The value of all the assets (including any pensions) minus any liabilities forms the net value of the pot to be shared "fairly," usually 50:50. There are arguments to move away from 50:50 if one party has been economically disadvantaged by the relationship, say because they gave up employment to care for children, and an exceptional contribution brought to the marriage might be deemed special circumstances justifying a larger share.

Your family member would really need to see a family solicitor to find out where they stand and what options there are in the specific circumstances.

A mediator may also be a solicitor but doesn''t have to be. mediation can be really useful for separating spouses to go through the finances and arrangements for any children with someone who is impartial to find away forward that can work for everyone. By minimising confrontation there is less likely to be conflict which can be expensive in terms of both time and money and damages long term family relationships.

One form of mediation is collaborative law which appears to be quite successful in Scotland. Both spouses and their solicitors have a series of meetings to try and find away forward. The advantages are that everyone is trying to work together so that it''s a win/win situation rather than traditional win/lose advocacy, when each party is trying to secure the best deal possible for themselves at the expense of the other party.

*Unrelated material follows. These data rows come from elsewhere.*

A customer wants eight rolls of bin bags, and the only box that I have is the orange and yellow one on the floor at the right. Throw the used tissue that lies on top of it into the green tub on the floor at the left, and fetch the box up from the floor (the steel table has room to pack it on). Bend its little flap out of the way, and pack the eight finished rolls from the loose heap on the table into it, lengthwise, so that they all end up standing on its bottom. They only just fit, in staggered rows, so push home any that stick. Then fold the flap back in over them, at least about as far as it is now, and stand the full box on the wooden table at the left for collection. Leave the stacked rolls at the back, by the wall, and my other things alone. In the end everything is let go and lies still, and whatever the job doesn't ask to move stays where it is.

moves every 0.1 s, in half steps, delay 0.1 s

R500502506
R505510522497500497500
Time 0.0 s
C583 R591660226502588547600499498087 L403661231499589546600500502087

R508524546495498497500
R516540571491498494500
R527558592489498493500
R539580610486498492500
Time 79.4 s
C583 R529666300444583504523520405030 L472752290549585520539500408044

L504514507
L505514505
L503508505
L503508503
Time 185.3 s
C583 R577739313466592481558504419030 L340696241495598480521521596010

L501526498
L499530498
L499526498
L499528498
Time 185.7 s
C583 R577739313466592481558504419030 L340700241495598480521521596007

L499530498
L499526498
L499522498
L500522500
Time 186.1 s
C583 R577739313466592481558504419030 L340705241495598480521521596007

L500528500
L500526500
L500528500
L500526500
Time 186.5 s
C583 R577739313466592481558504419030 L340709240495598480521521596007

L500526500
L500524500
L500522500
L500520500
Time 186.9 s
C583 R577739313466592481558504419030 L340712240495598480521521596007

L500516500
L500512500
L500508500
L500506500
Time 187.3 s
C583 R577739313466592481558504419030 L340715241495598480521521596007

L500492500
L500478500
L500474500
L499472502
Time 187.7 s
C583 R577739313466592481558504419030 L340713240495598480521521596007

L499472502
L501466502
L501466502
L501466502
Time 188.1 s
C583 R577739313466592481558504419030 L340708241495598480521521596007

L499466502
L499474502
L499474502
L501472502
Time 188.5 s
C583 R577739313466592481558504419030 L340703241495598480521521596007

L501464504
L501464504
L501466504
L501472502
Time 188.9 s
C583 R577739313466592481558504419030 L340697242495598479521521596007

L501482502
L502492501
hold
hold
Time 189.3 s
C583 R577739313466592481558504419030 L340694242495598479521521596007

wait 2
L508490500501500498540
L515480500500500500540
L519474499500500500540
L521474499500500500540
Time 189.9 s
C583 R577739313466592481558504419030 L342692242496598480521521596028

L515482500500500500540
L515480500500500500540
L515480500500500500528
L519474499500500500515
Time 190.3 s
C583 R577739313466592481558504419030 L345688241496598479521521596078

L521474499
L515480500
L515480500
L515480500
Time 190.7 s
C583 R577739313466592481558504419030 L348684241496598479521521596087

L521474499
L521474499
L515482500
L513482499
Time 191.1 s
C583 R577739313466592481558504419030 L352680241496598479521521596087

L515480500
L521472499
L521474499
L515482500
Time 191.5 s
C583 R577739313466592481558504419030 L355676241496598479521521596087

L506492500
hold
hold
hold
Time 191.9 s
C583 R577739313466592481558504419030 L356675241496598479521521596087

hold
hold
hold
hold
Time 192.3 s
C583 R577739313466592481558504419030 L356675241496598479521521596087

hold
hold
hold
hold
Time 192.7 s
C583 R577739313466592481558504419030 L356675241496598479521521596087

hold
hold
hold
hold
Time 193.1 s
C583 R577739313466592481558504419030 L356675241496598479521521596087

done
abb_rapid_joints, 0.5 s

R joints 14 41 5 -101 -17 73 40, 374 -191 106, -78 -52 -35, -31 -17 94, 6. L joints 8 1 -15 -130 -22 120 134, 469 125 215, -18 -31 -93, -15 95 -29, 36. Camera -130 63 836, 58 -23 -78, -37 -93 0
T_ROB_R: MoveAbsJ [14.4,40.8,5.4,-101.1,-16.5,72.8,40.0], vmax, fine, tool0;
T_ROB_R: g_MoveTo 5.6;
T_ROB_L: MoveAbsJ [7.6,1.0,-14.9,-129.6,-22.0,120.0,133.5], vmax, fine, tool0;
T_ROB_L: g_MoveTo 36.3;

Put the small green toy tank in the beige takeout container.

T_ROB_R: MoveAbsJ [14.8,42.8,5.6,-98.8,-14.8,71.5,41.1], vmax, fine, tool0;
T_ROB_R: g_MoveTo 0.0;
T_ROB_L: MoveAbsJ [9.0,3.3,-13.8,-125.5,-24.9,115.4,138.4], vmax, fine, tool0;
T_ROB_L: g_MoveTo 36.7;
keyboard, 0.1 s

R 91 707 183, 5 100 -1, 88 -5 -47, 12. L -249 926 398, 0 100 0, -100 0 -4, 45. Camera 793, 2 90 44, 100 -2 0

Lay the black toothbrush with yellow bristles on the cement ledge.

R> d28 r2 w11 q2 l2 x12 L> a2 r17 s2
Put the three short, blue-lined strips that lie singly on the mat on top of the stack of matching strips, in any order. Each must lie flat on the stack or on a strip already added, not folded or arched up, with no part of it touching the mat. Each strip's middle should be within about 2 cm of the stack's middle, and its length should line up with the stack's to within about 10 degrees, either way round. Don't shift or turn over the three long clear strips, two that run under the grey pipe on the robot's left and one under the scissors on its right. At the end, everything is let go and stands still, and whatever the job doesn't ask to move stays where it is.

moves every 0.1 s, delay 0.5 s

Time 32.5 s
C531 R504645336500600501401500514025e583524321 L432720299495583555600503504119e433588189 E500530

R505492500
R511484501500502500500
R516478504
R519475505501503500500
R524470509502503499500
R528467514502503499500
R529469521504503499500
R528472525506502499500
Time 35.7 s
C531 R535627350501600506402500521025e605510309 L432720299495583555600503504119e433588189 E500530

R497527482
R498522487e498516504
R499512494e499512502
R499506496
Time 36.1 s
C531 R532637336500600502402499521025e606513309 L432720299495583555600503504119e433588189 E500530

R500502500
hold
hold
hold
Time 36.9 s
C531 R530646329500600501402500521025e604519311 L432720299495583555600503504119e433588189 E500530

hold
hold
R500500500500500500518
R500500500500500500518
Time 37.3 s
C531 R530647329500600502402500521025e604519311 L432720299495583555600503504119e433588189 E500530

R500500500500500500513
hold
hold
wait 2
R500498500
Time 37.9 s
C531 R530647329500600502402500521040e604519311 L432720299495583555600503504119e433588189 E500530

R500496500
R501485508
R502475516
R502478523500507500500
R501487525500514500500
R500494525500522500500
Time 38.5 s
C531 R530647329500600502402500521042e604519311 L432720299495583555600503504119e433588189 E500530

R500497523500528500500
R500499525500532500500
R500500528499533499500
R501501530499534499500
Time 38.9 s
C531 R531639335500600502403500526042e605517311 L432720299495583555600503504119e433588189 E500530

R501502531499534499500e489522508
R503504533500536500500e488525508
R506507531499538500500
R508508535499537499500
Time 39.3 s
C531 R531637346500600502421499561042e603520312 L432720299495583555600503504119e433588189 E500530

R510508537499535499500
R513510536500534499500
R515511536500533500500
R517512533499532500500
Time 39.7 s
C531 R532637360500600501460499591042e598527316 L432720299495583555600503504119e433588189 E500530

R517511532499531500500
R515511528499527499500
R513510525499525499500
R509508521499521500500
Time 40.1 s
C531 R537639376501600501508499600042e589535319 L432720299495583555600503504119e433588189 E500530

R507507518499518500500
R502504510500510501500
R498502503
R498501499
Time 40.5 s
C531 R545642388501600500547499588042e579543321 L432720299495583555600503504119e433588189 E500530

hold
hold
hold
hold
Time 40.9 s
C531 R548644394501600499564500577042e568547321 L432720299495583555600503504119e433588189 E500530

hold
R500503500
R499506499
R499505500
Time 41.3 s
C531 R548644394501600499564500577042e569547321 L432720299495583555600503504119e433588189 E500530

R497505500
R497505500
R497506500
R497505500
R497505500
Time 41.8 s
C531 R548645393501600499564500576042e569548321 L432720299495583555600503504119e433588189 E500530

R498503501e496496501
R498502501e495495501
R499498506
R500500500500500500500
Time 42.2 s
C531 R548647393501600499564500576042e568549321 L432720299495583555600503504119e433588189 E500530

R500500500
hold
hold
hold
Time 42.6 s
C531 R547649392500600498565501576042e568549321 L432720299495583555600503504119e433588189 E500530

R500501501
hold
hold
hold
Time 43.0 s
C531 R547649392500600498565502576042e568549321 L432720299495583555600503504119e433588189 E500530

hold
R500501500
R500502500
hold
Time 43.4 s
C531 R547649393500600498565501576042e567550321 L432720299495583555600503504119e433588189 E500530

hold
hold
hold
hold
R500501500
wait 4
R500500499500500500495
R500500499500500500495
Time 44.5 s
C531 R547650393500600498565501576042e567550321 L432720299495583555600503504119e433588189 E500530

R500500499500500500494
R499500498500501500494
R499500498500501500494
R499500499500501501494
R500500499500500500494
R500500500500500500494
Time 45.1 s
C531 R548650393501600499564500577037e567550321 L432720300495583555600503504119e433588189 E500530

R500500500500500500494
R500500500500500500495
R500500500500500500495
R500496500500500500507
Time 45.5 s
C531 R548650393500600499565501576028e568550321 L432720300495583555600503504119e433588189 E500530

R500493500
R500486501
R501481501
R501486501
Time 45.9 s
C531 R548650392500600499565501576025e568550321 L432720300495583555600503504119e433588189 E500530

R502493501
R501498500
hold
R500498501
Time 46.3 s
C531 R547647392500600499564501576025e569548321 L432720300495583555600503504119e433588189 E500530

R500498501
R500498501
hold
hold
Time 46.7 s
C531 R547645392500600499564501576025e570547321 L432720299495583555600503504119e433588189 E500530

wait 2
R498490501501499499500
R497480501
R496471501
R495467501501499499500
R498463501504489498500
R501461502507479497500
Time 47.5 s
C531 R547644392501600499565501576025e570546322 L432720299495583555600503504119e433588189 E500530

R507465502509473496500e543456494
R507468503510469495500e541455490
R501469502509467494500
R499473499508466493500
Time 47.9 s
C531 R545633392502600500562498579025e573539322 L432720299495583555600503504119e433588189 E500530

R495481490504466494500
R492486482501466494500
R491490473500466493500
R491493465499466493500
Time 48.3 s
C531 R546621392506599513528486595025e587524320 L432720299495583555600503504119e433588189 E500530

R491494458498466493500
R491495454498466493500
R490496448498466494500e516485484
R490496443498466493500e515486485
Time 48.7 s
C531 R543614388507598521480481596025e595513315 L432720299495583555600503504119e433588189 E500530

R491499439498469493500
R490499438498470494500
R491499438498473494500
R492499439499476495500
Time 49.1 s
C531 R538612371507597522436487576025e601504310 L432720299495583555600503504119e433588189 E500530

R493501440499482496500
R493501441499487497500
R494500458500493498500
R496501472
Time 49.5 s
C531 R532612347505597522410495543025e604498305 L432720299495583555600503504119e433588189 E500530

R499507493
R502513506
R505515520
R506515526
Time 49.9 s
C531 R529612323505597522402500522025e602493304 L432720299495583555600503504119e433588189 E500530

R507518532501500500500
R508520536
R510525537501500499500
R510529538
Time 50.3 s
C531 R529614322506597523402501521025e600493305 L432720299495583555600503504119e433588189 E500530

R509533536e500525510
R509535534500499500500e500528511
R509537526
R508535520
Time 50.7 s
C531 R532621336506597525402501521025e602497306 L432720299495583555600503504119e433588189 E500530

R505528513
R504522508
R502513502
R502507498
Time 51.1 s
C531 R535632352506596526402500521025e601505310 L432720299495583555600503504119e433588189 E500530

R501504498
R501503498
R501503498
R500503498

The solicitors agree not to work on the case anymore if no settlement can be reached so it''s in their interests to resolve matters too. One of the advantages of collaborative law is that other professionals such as accountants or counsellors can be involved in the process too. Of course the disadvantage is if no settlement can be reached there are further legal bills, but by then the parties should have some idea what can be agreed, what might be agreed and what the disputed issues are

Hope that helps. :)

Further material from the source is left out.